Korea’s ET News reports Samsung has built a 900-layer 3D NAND die by stacking two 450-layer strings together.
The mainstream NAND suppliers are building 192-layer (Solidigm) to 321-layer (SK Hynix) 3D-NAND chips, generally by stacking two layers together. Samsung announced its 400-layer tenth generation V-NAND technology in February last year and intends it to enter mass-production this year. Now it has gone one better with this 900-layer research development.
The research device’s cells function as they should, reading and writing data. Samsung has said it has controlled NAND wafer warpage, due to the thicker NAND stacks, with a so-called Upper Chuck design and a new overlay correction technology. An Upper Chuck holds the wafer from above and must keep the wafer flat and stable during the semiconductor manufacturing process. The overlay correction technology corrects microscopic misalignment issues. Samsung also improved its bitline and wordline structures to reduce electricity consumption and die size.

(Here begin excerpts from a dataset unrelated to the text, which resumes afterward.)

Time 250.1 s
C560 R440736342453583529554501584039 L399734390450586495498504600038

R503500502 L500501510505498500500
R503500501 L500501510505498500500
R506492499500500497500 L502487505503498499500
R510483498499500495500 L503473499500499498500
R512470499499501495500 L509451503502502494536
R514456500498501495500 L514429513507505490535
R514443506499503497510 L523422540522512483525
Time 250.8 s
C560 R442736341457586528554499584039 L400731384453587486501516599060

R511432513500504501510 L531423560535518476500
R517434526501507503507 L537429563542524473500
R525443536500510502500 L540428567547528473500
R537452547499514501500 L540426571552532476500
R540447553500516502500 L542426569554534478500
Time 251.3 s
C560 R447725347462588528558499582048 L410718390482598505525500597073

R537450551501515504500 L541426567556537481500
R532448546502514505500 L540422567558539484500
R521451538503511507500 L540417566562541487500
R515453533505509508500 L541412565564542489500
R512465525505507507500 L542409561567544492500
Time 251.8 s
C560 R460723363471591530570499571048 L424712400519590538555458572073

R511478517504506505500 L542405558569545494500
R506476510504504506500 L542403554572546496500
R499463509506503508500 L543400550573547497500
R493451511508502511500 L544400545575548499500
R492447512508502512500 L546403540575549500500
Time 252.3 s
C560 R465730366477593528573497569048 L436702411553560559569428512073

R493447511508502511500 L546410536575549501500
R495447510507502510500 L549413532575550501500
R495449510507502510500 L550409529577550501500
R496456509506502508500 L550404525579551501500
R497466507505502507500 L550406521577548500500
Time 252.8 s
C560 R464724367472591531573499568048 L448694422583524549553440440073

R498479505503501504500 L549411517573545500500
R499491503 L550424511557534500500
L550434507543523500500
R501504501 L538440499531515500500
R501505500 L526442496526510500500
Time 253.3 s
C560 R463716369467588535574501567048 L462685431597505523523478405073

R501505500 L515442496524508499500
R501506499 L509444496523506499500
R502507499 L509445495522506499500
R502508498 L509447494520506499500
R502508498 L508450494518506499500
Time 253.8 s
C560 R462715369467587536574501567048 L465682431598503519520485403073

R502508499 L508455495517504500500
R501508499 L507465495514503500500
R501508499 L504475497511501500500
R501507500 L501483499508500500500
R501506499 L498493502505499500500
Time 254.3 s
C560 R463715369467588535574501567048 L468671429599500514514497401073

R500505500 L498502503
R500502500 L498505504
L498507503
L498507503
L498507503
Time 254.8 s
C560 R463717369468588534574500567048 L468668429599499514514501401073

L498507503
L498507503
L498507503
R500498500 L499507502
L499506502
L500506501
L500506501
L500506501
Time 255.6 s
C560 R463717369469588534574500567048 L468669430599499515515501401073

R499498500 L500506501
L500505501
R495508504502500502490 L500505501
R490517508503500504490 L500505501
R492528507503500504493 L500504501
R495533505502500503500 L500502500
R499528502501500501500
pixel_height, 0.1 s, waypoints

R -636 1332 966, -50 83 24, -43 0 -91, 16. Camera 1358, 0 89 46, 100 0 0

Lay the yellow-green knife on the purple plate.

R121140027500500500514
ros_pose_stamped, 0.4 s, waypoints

The ET News report has a diagram comparing 3D-NAND stacking technologies used by Samsung, SK Hynix and China’s YMTC;
We translated it and it shows Samsung's technology distance from SK Hynix and YMTC.;
We also updated our 3D NAND layer cake diagram to reflect Samsung’s 900-layer technology;
It shows that Samsung is a long way ahead of its competitors, with a near 3x layer count increase. This means it could produce higher capacity NAND dies, meaning fewer chips needed in an SSD at any particular capacity level, lowering costs and size, or providing higher-capacity SSDs.
It will also spur competing suppliers to update their NAND layering technologies to match Samsung.